The concrete sunshade, or sun breaker, on the building exterior above the windows of his flat had become dislodged on one side and was resting on the sunshade on the third storey.

“It was 10.05am, and the whole floor shook. I quickly looked out, and I saw the beam dangling (at a) 45-degree (angle),” said the businessman, who lives in Block 201E Tampines Street 23.

“I was afraid that it could kill someone or have a cascading effect, so I called the police immediately.”

The police arrived at 10.20am and the vicinity was cordoned off. In the evening, the Building and Construction Authority and the Housing and Development Board said inspections showed that the housing block itself remained structurally safe.

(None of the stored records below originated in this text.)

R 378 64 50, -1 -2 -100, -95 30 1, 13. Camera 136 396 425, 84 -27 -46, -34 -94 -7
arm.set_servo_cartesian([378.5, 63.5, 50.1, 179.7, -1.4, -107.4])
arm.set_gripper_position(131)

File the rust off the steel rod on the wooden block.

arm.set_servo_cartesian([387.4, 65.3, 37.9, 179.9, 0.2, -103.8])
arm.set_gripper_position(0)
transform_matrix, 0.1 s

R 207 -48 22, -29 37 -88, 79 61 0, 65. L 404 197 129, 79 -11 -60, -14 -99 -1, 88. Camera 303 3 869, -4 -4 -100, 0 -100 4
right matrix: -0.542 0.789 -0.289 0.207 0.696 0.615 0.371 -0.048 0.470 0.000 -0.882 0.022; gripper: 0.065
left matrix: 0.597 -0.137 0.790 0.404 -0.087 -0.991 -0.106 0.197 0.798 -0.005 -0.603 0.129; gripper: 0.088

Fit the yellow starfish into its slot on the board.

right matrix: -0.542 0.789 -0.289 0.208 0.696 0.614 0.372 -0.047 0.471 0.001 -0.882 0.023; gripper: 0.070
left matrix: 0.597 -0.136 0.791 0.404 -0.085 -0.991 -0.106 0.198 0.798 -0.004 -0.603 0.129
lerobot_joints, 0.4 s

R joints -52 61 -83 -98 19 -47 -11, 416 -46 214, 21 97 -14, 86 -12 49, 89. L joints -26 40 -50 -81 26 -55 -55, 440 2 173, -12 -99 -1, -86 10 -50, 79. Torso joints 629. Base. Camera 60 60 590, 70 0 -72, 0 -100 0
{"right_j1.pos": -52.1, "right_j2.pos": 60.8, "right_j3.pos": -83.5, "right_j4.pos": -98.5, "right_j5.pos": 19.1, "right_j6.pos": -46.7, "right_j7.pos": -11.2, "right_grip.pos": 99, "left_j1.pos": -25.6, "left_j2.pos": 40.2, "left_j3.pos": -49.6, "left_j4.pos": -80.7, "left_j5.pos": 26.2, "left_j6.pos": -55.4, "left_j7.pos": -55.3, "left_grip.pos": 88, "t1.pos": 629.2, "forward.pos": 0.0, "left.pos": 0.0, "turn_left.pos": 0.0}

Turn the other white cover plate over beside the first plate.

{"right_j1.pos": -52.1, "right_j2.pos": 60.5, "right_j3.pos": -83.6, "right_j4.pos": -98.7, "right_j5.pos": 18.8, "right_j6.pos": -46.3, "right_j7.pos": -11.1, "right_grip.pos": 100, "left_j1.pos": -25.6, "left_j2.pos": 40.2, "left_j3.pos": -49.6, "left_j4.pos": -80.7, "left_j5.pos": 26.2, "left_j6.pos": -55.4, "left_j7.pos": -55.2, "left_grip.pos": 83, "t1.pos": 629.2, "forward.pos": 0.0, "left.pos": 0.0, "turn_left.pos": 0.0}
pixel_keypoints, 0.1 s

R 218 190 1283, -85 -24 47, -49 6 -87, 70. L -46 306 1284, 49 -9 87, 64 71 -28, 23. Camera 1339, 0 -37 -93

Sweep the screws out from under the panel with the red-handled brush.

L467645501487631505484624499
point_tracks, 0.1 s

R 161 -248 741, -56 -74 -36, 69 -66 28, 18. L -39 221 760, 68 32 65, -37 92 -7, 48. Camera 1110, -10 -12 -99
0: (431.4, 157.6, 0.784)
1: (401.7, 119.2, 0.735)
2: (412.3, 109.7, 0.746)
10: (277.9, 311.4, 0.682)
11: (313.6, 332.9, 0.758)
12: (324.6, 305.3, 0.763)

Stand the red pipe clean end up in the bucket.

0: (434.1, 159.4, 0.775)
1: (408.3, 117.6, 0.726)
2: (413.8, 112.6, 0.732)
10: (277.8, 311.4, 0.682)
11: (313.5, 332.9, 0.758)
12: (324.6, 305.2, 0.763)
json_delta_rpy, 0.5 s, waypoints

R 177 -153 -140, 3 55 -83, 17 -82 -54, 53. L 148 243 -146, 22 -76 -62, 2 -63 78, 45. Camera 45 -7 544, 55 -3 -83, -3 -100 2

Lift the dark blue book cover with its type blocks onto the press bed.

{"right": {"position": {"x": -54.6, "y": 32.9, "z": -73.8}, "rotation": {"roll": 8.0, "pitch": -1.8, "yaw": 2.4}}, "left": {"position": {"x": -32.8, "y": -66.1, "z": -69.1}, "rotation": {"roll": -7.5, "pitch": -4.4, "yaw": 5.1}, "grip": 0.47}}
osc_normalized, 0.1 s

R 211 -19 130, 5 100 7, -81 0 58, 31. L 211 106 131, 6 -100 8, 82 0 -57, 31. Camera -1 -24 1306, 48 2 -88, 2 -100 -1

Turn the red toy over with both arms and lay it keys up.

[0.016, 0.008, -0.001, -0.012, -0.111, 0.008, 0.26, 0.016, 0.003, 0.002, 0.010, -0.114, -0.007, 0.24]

The dislodged structure is part of the building’s architectural facade and is “non-structural in nature”, and thus, would not affect the building’s structural integrity, the HDB said.

There were also no injuries, said the agency, which was notified of the incident at about 10.40am. Its engineers are investigating the cause of the incident.

Separately, the BCA has directed Tampines Town Council “to engage a professional engineer to advise on the necessary measures to remove the dislodged sunshade, carry out a detailed investigation and recommend permanent rectification works”.

As an added precaution, however, the engineer is required to inspect all other HDB blocks in the area with a similar architectural facade.

Tampines Town Council chairman Baey Yam Keng told TODAY that there were two such blocks, including the affected block, in the immediate vicinity.

Housewife Noraishah Rashid, 31, who lives next to Mr Choo, said her elderly parents and four-year-old son ran out of their flat after they heard a loud “bang” and felt the floor shake.

“I’m worried because that (sunshade) is right beside my bedroom. I wonder if it’s safe,” said the 31-year-old. “Nobody came to talk to us, not even the town council or the HDB. So we’re wondering what’s going to happen next.”

At about 4.50pm, a crane removed the dislodged sunshade which, until then, had been secured to the rooftop by town council staff using tension cords.

Speaking to reporters at the incident site, Member of Parliament (Tampines) Cheng Li Hui said professionals had felt that it “may not be safe” to also remove the sunshade on the third storey immediately.

“So we’ll be building a proper platform, and we’ll be looking at removing it over the next week,” she added.

As the area was cordoned off, nine of the 11 shops under the block closed their businesses for the day.

A shop assistant who declined to be named and was working in one of the shops that remained open, said in Mandarin: “I heard something very loud ... and a short while later, the place was cordoned off.” Business was affected, he added. At about 6pm, one of the shops reopened for business after closing at noon.

“After I heard a loud bang, I went outside to have a look, then I told my boss,” shop assistant Toh Limin, 29, said. “My boss then told me to close the shop, but since it’s not cordoned off now, we (can) open again.”